La parola di Papa Francesco
Il culmine dell’euforia e della festa si è toccato il 12 aprile, in concomitanza con il concerto serale di West, ma anche con la messa di rito armeno tenutasi in Vaticano e con le parole del Pontefice. O meglio, con la parola, perché di questo si tratta in particolar modo: la parola “genocidio”, pronunciata da Papa Francesco in quell’occasione. Un termine coniato dal giurista ebreo polacco Raphael Lemkin proprio in nome del paragone fra Shoah e genocidio armeno, che ha un valore e un peso ben specifici: racchiude infatti in sé la volontà di sterminio, e non il semplice aver luogo di massacri privi di una pianificazione politica e quindi di responsabilità, come vorrebbe ancora oggi la Turchia.
In realtà, il significato politico e religioso di quella giornata romana non si esaurisce qui. Da segnalare almeno la presenza a San Pietro, oltre al presidente Sargsyan, anche dei tre principali leader spirituali delle chiese armene: Karekin II, Catholicos della Chiesa apostolica armena che ha sede a Echmiadzin, Aram I della Santa Sede di Cilicia, e Nerses Bedros XIX Tarmouni, Patriarca della Chiesa armeno-cattolica. Ma per molti degli armeni che hanno seguito la messa sui loro teleschermi, quello del riconoscimento del genocidio era il punto più importante. Perché l’Armenia di oggi ha bisogno proprio di questo: di parole consolatorie e dolci, di non sentirsi sola, e forse persino di miracoli.

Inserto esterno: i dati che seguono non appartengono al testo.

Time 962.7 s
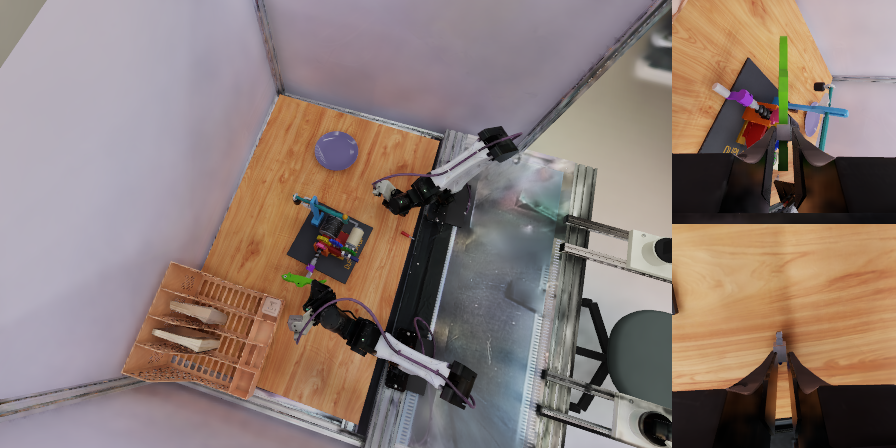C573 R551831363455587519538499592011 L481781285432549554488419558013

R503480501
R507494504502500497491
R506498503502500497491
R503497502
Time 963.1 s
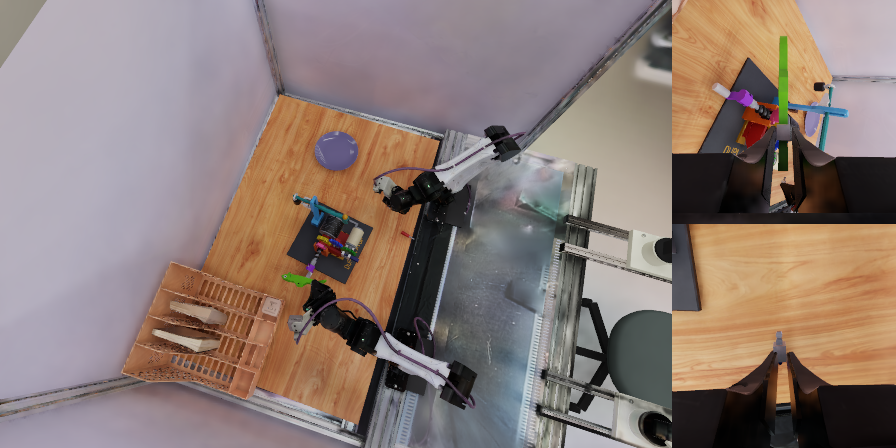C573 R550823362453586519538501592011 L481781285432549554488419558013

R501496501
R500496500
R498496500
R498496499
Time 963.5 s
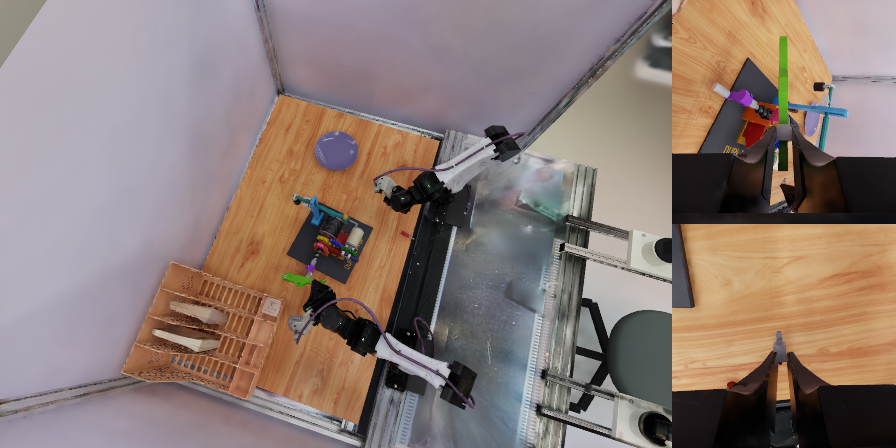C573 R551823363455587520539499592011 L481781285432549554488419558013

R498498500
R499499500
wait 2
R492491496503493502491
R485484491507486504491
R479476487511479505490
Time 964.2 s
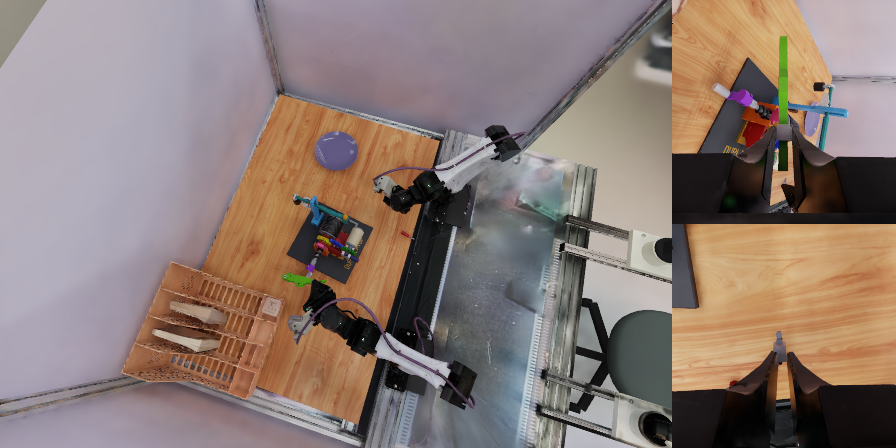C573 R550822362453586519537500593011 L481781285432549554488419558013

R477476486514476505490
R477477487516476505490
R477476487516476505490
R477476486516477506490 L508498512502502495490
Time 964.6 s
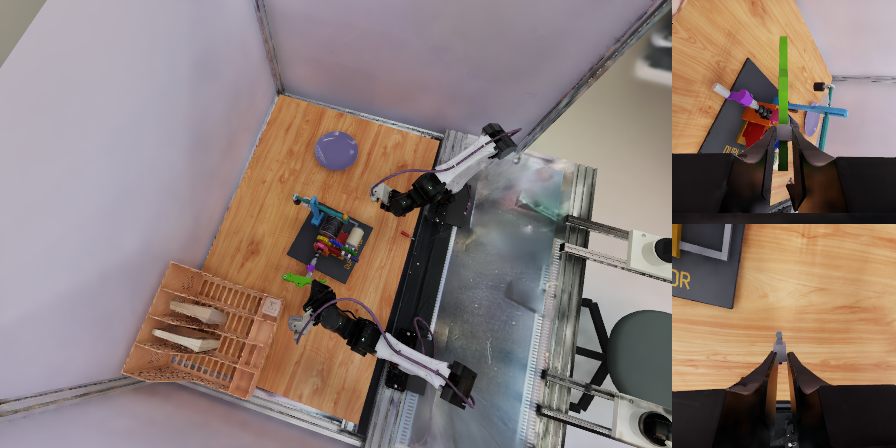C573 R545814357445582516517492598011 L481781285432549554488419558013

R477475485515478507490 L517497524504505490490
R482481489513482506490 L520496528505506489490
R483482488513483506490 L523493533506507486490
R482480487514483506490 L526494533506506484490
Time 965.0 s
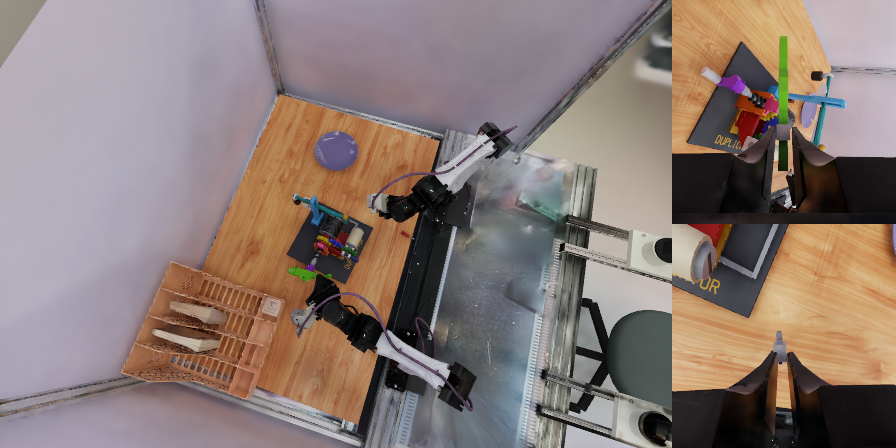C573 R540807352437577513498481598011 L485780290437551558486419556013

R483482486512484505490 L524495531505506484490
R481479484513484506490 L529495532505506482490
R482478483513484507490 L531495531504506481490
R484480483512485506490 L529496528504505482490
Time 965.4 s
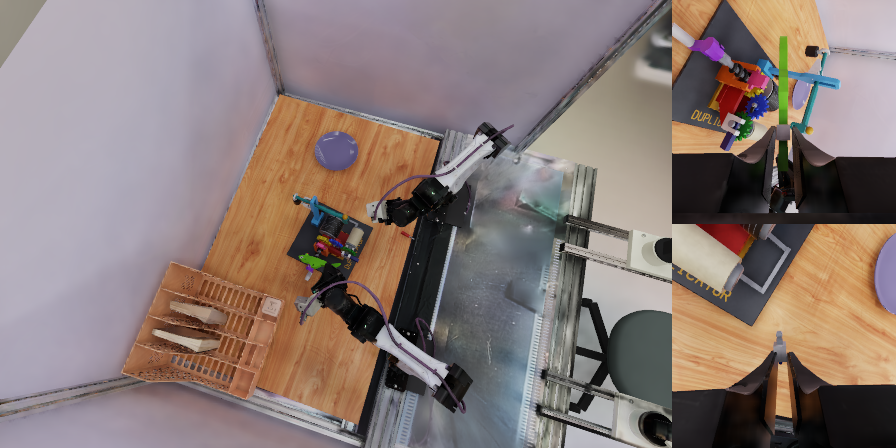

L’eco delle vicende romane
Meno attenzione e risalto hanno così avuto le altre vicende romane di questi giorni, la cui eco è giunta a Yerevan alquanto affievolita. Ci riferiamo alle affermazioni del sottosegretario alla Presidenza del Consiglio Sandro Gozi che, a discapito della risoluzione sul genocidio armeno votata dalla Camera nel novembre 2000, ha dichiarato che “non è compito dei governi decidere cosa sia successo 100 anni fa, spetta agli storici”. Un risposta un po’ debole, come hanno notato in molti, nel contesto di un’Italia repubblicana nata in seguito al fascismo e all’orrore della Shoah.
In secondo piano è passato anche un altro fatto non meno grave, riportato dalla stampa italiana sempre negli stessi giorni: l’ostruzionismo del governo e l’ottenuta rimozione del termine “genocidio” dalle celebrazioni del centenario organizzate dall’Ambasciata armena a Roma. Un rifiuto che si è esteso, inoltre, al calendario delle iniziative ufficiali per i cento anni dalla Prima guerra mondiale, all’interno delle quali è stato negato un posto al genocidio degli armeni. Infine, Renzi non ha neppure voluto ricevere il presidente armeno in visita a Roma e, se la notizia sarà confermata, si profila una delegazione italiana di basso profilo per la commemorazione del genocidio a Yerevan.
Ma l’Armenia, come detto, oggi preferisce vedere il bicchiere mezzo pieno (di cognac, ovviamente). Preferisce sognare il suo miracolo.